Exploring the Therapeutic Potential of Phytochemicals in Alzheimer's Disease: Focus on Polyphenols and Monoterpenes

Abstract

Alzheimer's disease (AD) is a chronic, complex neurodegenerative disorder mainly characterized by the irreversible loss of memory and cognitive functions. Different hypotheses have been proposed thus far to explain the etiology of this devastating disorder, including those centered on the Amyloid-β (Aβ) peptide aggregation, Tau hyperphosphorylation, neuroinflammation and oxidative stress.
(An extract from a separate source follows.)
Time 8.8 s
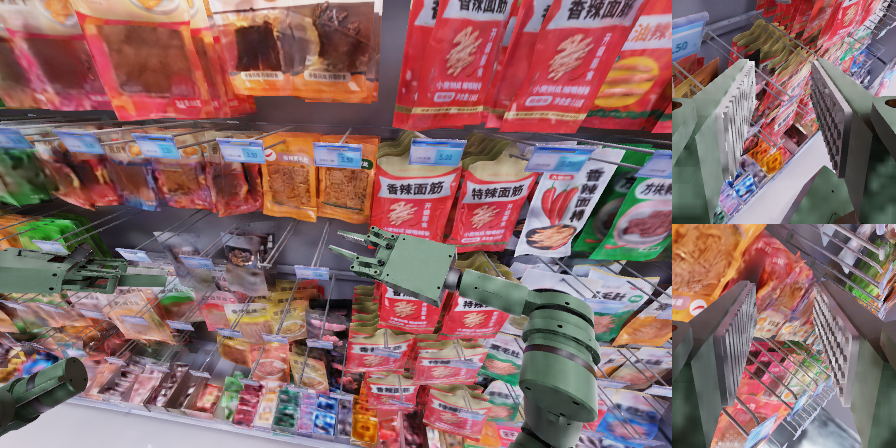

Nonetheless, the therapeutic strategies conceived thus far to treat AD neurodegeneration have proven unsuccessful, probably due to the use of single-target drugs unable to arrest the progressive deterioration of brain functions. For this reason, the theoretical description of the AD etiology has recently switched from over-emphasizing a single deleterious process to considering AD neurodegeneration as the result of different pathogenic mechanisms and their interplay. Moreover, much relevance has recently been conferred to several comorbidities inducing insulin resistance and brain energy hypometabolism, including diabetes and obesity. As consequence, much interest is currently accorded in AD treatment to a multi-target approach interfering with different pathways at the same time, and to life-style interventions aimed at preventing the modifiable risk-factors strictly associated with aging. In this context, phytochemical compounds are emerging as an enormous source to draw on in the search for multi-target agents completing or assisting the traditional pharmacological medicine. Intriguingly, many plant-derived compounds have proven their efficacy in counteracting several pathogenic processes such as the Aβ aggregation, neuroinflammation, oxidative stress and insulin resistance. Many strategies have also been conceived to overcome the limitations of some promising phytochemicals related to their poor pharmacokinetic profiles, including nanotechnology and synthetic routes. Considering the emerging therapeutic potential of natural medicine, the aim of the present review is therefore to highlight the most promising phytochemical compounds belonging to two major classes, polyphenols and monoterpenes, and to report the main findings about their mechanisms of action relating to the AD pathogenesis.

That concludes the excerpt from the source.